Tuesday, October 19, 2004

Kinda like the Michael Moore of the music world.

  • Petra Haden & Bill Frisell "I Believe (When I Fall in Love It Will Be Forever)" (Stevie Wonder cover)
    I've been meaning to post some Petra since Fluxblog posted about her unreleased acappella version of The Who Sell Out. (!!!) I had a brief obsession with that dog. in my early twenties and loved me some Rentals shortly thereafter. I love that sweet-voiced girl twee crap. You know, songs that remind you of breaking up with your teenage boyfriend at summer camp and then going out with your best friend to wallow in self pity over a chocolate sundae? Or songs whose lyrical basis is seeing a cute guy at a show?

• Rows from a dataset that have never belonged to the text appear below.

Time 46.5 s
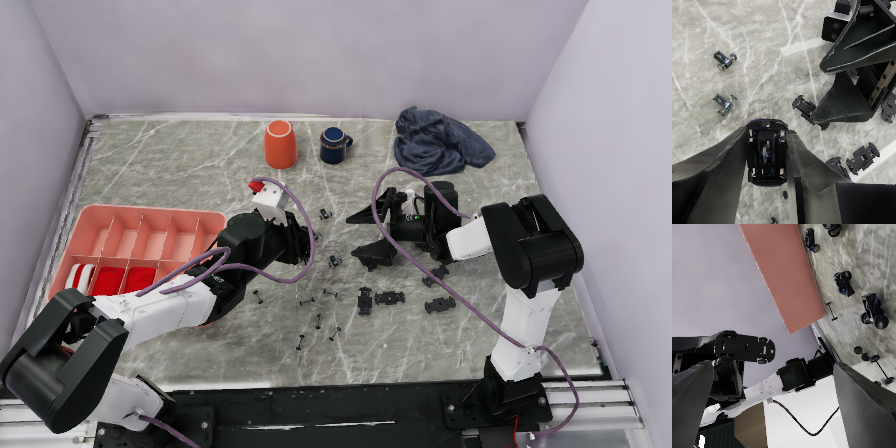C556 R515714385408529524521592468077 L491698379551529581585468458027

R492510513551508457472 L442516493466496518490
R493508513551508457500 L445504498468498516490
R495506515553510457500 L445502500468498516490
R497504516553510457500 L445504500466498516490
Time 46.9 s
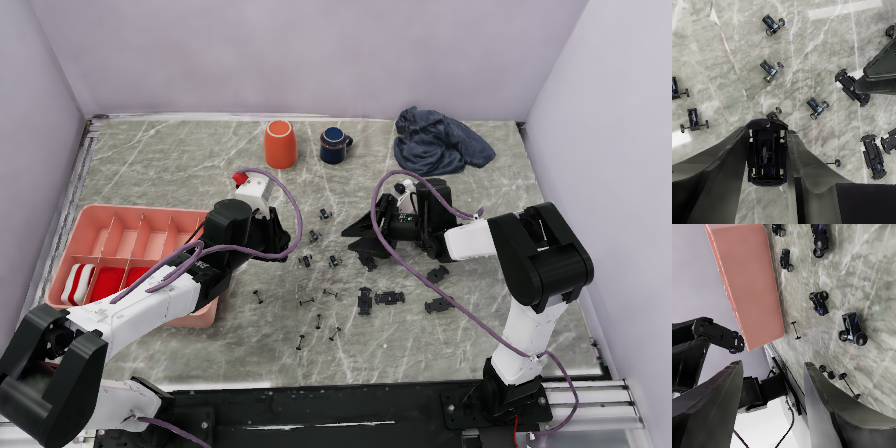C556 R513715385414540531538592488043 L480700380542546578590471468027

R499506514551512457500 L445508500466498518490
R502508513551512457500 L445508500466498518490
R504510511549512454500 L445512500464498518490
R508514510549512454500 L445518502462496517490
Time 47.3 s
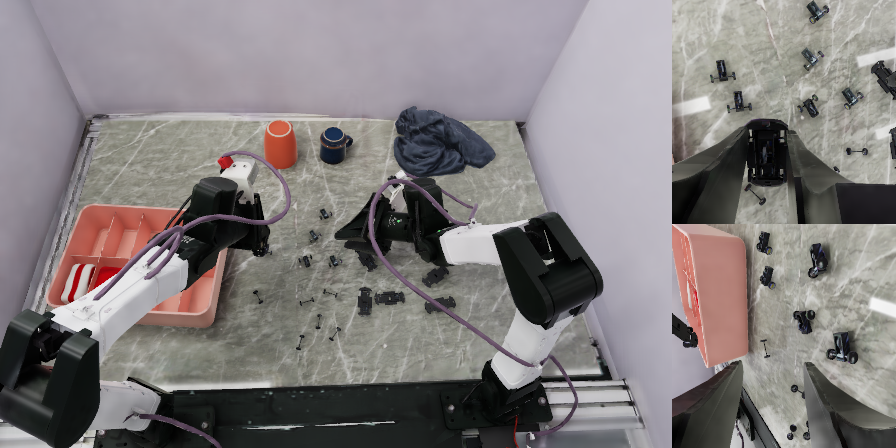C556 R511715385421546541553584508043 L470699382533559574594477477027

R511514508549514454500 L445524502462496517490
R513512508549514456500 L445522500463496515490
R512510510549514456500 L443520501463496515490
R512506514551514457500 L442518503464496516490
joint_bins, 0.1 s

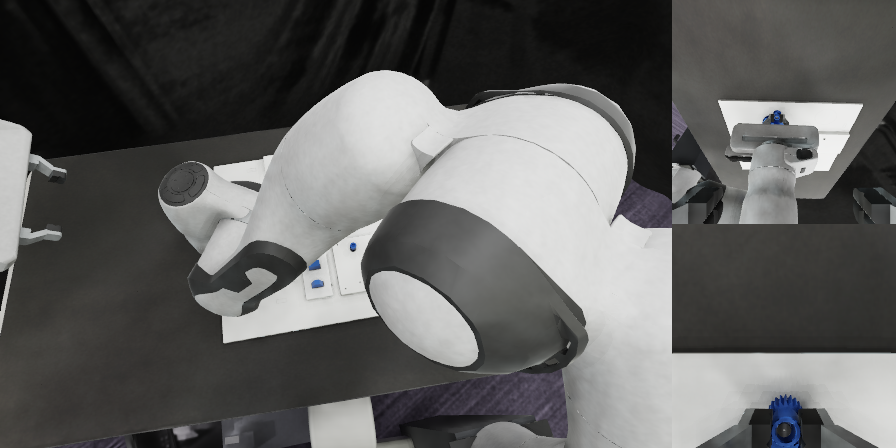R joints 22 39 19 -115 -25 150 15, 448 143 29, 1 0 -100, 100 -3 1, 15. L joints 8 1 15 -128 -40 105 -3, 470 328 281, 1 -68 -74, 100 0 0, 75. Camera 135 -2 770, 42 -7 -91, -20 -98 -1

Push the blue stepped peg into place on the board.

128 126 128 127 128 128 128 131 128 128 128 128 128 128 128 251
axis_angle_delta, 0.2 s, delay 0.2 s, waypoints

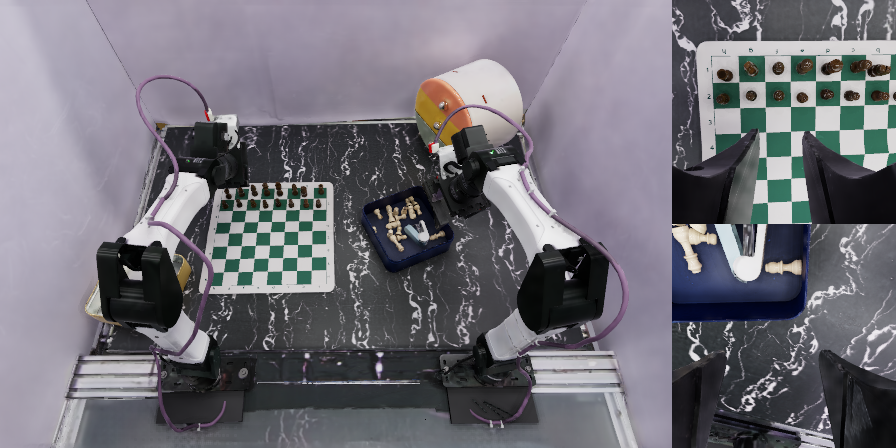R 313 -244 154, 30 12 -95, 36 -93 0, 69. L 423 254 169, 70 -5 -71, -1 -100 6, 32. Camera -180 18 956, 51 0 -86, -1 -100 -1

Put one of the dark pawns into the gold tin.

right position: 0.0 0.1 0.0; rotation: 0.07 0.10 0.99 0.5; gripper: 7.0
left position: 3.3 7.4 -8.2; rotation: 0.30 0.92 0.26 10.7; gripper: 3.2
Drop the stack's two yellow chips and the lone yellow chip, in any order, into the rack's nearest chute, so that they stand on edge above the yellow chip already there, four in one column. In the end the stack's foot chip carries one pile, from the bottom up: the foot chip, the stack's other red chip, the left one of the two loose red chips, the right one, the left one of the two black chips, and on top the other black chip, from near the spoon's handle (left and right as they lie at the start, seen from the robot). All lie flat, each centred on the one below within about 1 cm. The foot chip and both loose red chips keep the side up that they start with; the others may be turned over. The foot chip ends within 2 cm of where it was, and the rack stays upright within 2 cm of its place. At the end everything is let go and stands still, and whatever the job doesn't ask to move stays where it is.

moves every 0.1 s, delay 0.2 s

That kinda shit.

    I'm not sure if Petra's jazz connections (her dad's Charlie Haden, you know) were at all involved in the Frisell collaboration, and quite sadly, I'm too lazy even to do a quick Google search to find out, so look into that on your own if you want to know. Heh. Sorry.

    Anyhow, their Petra Haden & Bill Frisell album is available as a Canadian import and is chock-full of sweet little covers of very diverse songs like the Foo Fighters' "Floaty," Tom Waits' "I Don't Wanna Grow Up," Coldplay's "Yellow" and songwriter Henry Mancini's "Moon River," among others. Check it out.

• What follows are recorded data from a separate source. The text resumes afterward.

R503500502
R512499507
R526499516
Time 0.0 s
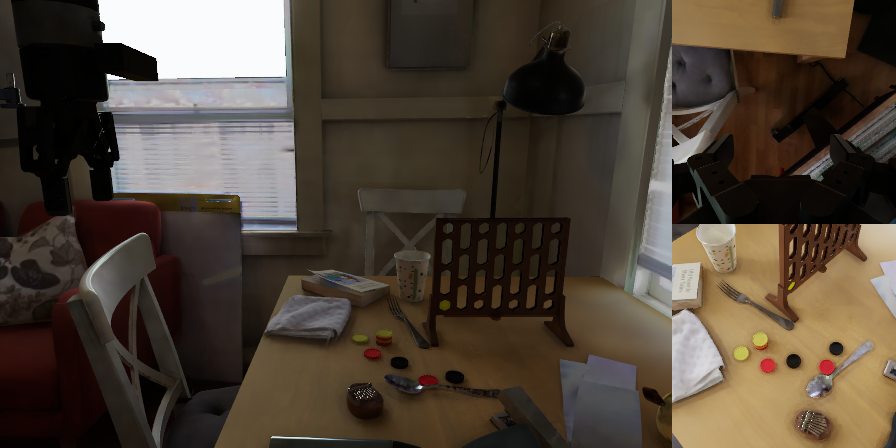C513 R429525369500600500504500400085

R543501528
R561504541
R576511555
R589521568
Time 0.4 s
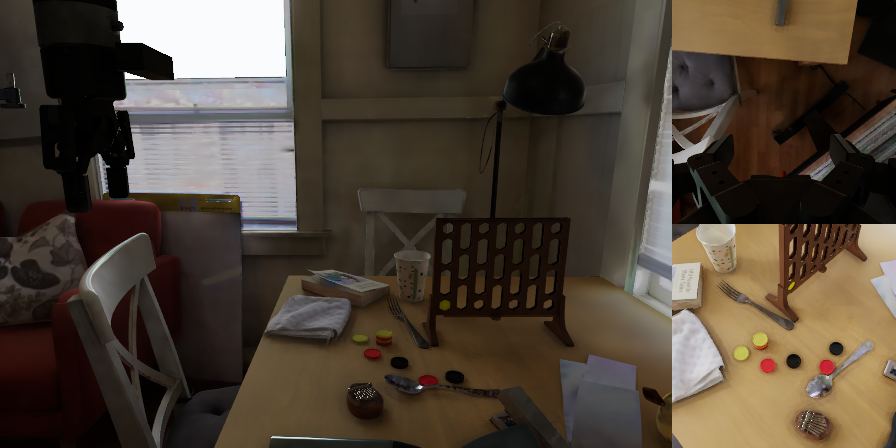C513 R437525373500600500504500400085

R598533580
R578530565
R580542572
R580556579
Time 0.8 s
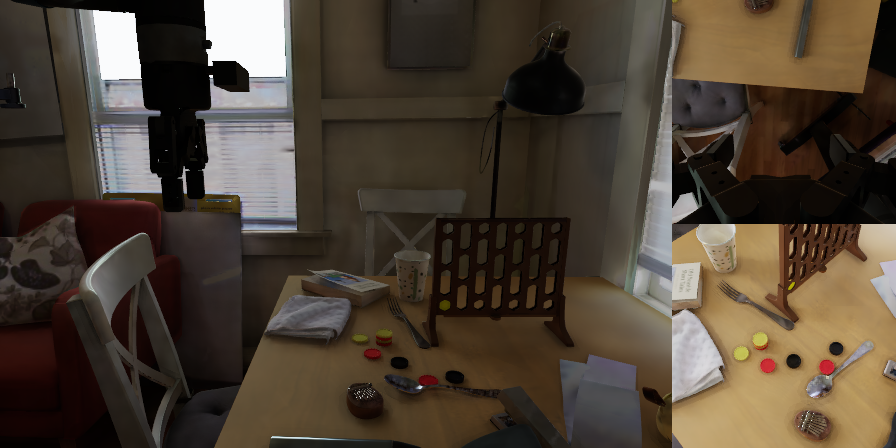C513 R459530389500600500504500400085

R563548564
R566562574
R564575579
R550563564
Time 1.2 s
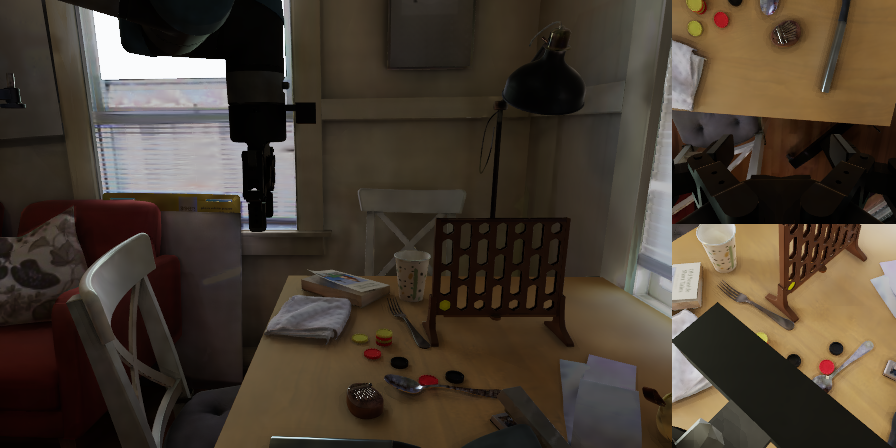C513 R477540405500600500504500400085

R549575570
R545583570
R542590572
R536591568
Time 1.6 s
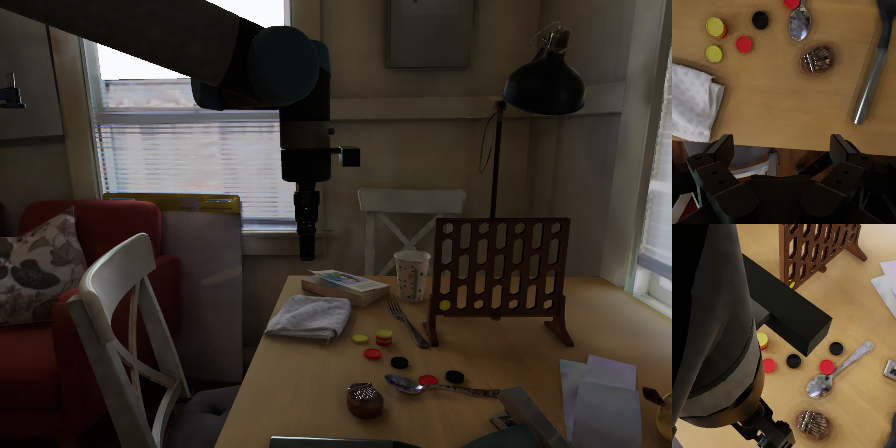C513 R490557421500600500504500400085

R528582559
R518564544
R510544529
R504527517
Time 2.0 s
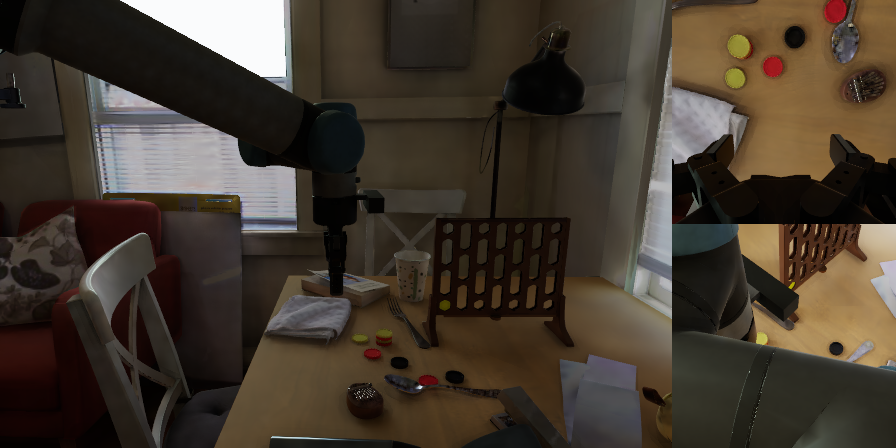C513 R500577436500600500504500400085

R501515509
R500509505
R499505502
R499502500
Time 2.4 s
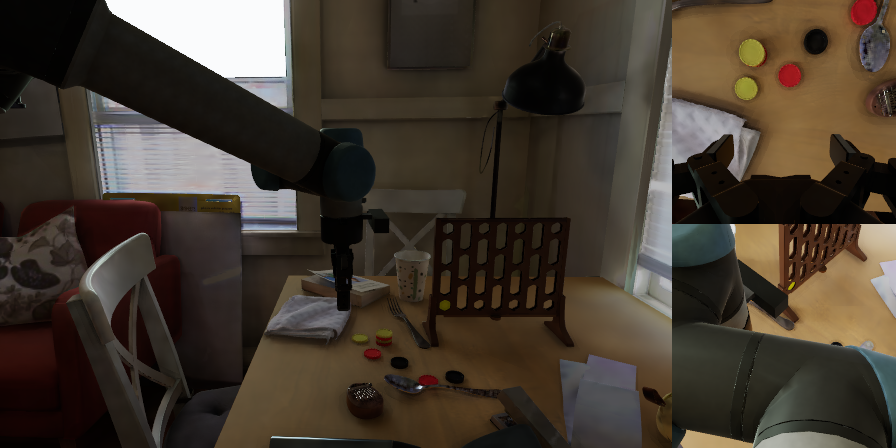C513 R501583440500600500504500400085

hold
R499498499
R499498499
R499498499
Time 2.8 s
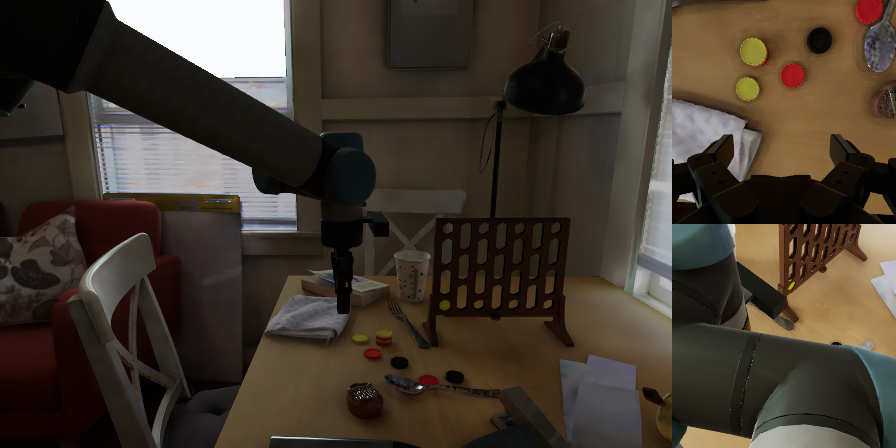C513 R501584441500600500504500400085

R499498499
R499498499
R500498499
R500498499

    Oh, and this Stevie Wonder song, while very pretty and uplifting, always reminds me of working music retail when the soundtrack to High Fidelity was released and hearing it constantly and wondering why everyone seemed to love that movie (or book, even) so damned much. And that it was filmed in Chicago only annoyed me more. I swear to God, I was walking in Wicker Park one day last year and overheard some yuppie girl excitedly tell her out-of-town friend, "High Fidelity was filmed right around here. You could be walking where JOHN CUSACK WALKED!!!" and go on to giggle maniacally as I looked on, cynically nonplused.

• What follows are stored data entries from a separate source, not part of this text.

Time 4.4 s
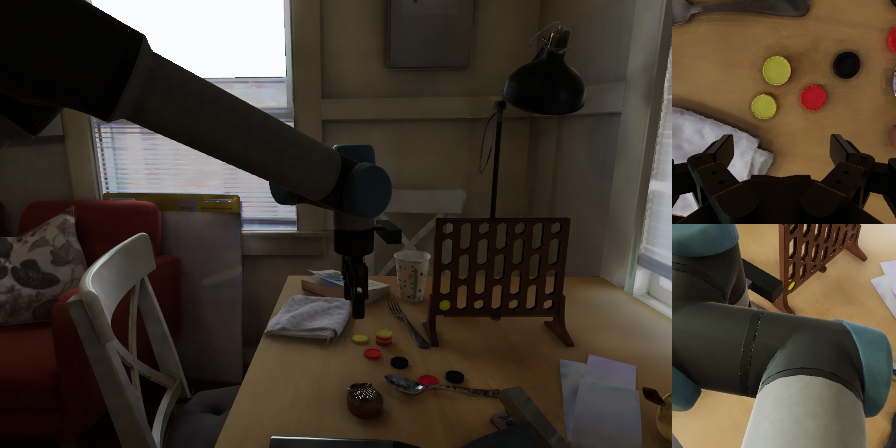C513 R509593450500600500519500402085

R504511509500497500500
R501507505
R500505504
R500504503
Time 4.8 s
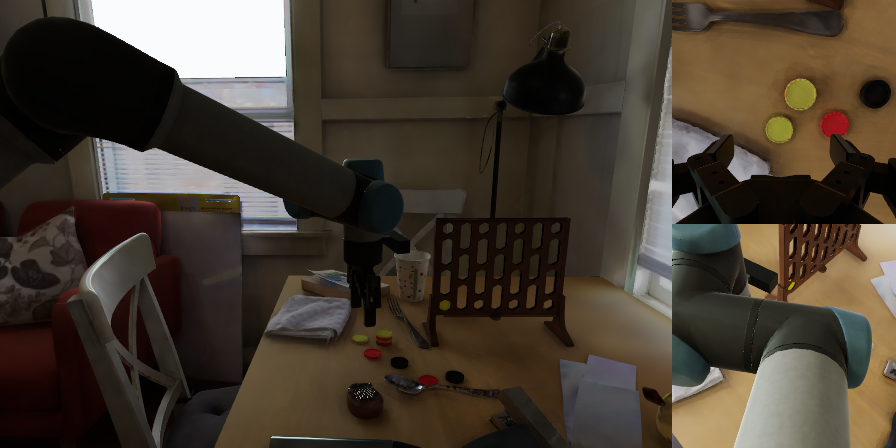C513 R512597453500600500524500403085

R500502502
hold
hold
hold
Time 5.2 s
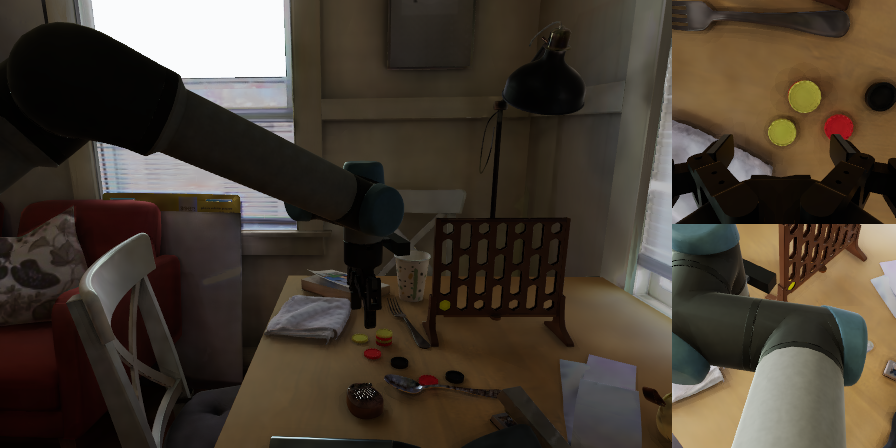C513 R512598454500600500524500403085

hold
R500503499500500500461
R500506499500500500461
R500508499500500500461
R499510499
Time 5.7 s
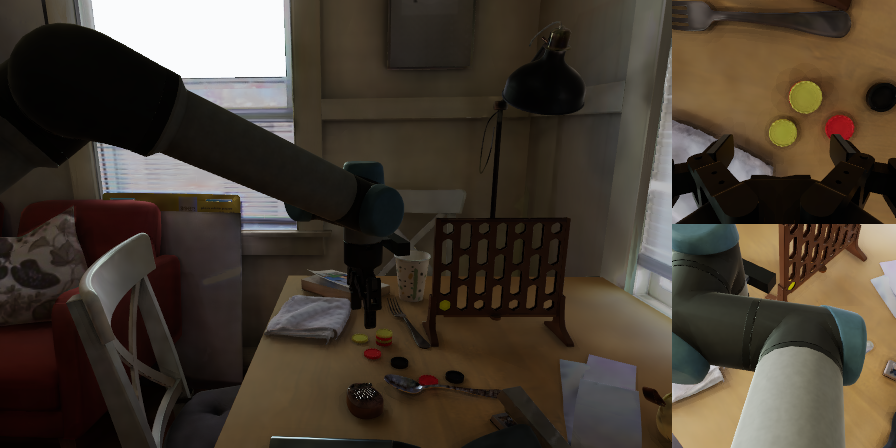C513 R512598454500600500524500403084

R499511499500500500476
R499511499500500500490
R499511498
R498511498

  • Marianne Faithfull "What Have They Done to the Rain?" (Malvina Reynolds cover)
    This folk staple has been covered by Joan Baez and Melanie and The Searchers and The Seekers (Searches and Seekers? '60s folk combos were really hunting for truth and solutions to the world's ills, weren't they?) and probably many others. Most importantly to me, though, is that the Lili Taylor character in Dogfight sings a very tentative rendition to the lovable asshole as played by River Phoenix, thus inspiring me to hunt out every version I could find, original or otherwise. And because I caught a Marianne Faithfull concert last night on Trio, it's her version I chose to share with you today. And, yes, almost all of my decisions are based on things I see on TV.

  • The Ataris "A New England (Live)" (Billy Bragg cover)
    Speaking of TV ruling my decisions, in the most recent episode of The Surreal Life (which lives up to its name more this season than ever), former American Idol wannabe Ryan Starr whines about singing a pop single penned by Jordan Knight because it's not the kind of music she's into, and if it gets played on the radio (shah, right!) her fans (?????) will think she's "selling out." Um. Did her publicist not inform her that she's the lowest rent "celebrity" on The Surreal Life and that being a part of this show is, indeed, a greater form of selling out than singing some crappy song? Apparently so. Aaaaaanyhoooooo, while our fair Ryan is crying and pleading her case (and eventually totally giving in, by the way), she happens to be wearing an Ataris shirt. And that reminded me that I had this live acoustic cover of Billy Bragg's fantastic song, which—for a version by your standard pop-punk act that only knows three to five chords—isn't really half bad. Much better than their god-awful cover of "Boys of Summer," by far. "A Black Flag sticker on a Cadillac"? Whatever you say, kids.

  • Dr. Ammondt "Quate, Crepa, Rota (Shake, Rattle, and Roll)" (Big Joe Turner/Bill Haley/Whoever cover)
    To help cope with his divorce in the late '80s, Dr. Jukka Ammondt, a 50-something Finnish ethnomusicologist, decided start recording Finnish tangos. Who knew such a thing existed? Subsequently, he paired his love of '50s rock 'n' roll with his love of dead languages, bringing us a Latin Elvis tribute as well as Rocking in Latin, from whence this track comes. His most recent effort features three songs sung in Sumerian. Ah, academia!

    On his site, he acknowledges:

    Despite that my singing career is at the same time an intellectual joke, I have also a serious message to the people: "Don't stop, find always new ways to break the borders- your own and the others." I think that's the most important thing in the creativity.

    Damn. Just when I wanted to kinda mock him, he acknowledges his "intellectual joke" and gets all positive and inspirational on me. This album cover is still fair game though, yes?